Swish, mish, and serf

Posted on 6 August 2023 by John

Swish, mish, and serf are neural net activation functions. The names are fun to say, but more importantly the functions have been shown to improve neural network performance by solving the “dying ReLU problem.” This happens when a large number of node weights become zero during training and do not contribute further to the learning process. The weights may be “trying” to be negative, but the activation function won’t allow it. The swish family of activation functions allows weights to dip negative.

Softplus can also be used as an activation function, but our interest in softplus here is as part of the definition of mish and serf. Similarly, we’re interested in the sigmoid function here because it’s used in the definition of swish.

Softplus, softmax, softsign

Numerous functions in deep learning are named “soft” this or that. The general idea is to “soften” a non-differentiable function by approximating it with a smooth function.

The plus function is defined by

$x^+ =<br /> \left\{<br /> \begin{array}{ll}<br /> x & \mbox{if } x \geq 0 \\<br /> 0 & \mbox{if } x < 0 \end{array} \right.$

In machine learning the plus is called ReLU (rectified linear unit) but x⁺ is conventional mathematical notation.

The softplus function approximates x⁺ by

$\text{softplus}(x) = \log(1 + \exp(x))$

We can add a parameter to the softplus function to control how soft it is.

$\text{softplus}(x; k) = \frac{1}{k}\log\left(1 + \exp(kx)\right)$

As the parameter k increases, softmax becomes “harder.” It more closely approximates x⁺ but at the cost of the derivative at 0 getting larger.

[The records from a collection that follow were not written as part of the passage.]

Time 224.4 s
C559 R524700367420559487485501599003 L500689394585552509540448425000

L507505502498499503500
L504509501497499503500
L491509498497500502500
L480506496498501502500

We won’t need other “soft” functions for the rest of the post, but I’ll mention a couple more while we’re here. Softmax is a smooth approximation to the max function

$\text{softmax}(x, y) = \log\left(\exp(x) + \exp(y)\right)$

and softsign is a smooth approximation to the sign function.

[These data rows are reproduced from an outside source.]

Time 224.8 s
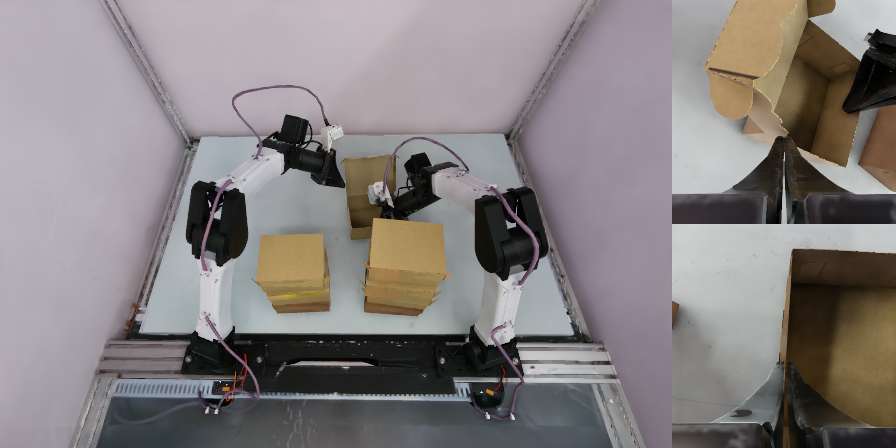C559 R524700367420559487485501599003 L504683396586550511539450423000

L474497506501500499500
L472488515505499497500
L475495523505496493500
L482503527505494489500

$\text{softsign}(x) = \frac{x}{1 + |x|}$

which is differentiable at the origin, despite the absolute value in the denominator. We could add a sharpness parameter k to the softmax and softsign functions like we did above.

Sigmoid

The sigmoid function, a.k.a. the logistic curve, is defined by

$\sigma(x) = \frac{\exp(x)}{1 + \exp(x)} = \frac{1}{1 + \exp(-x)}$

The second and third expressions are clearly equal, but I prefer to think in terms of the former, but the latter is better for numerical calculation because it won’t overflow for large x.

The sigmoid function is the derivative of the softplus function. We could define a sigmoid function with a sharpness parameter k by takind the derivative of the softplus function with sharpness parameter k.

Swish

The Swish function was defined in [1] as

$\text{swish}(x) = x \, \sigma(x)$

Like softplus, the Swish function is asymptotically 0 as x → −∞ and asymptotically equal to x as x → ∞. That is, for large |x|, swish(x) is approximately x⁺. However, unlike softplus, swish(x) is not monotone. It is negative for negative x, having a minimum around -1.278 [2]. The fact that the activation function can dip into negative territory is what addresses “the dying ReLU problem,”

Mish

The Mish function was defined in [3] as

$\text{mish}(x) = x \, \tanh(\,\text{softplus}(x)\,)$

The mish function has a lot in common with the swish function, but performs better, at least on the examples the author presents.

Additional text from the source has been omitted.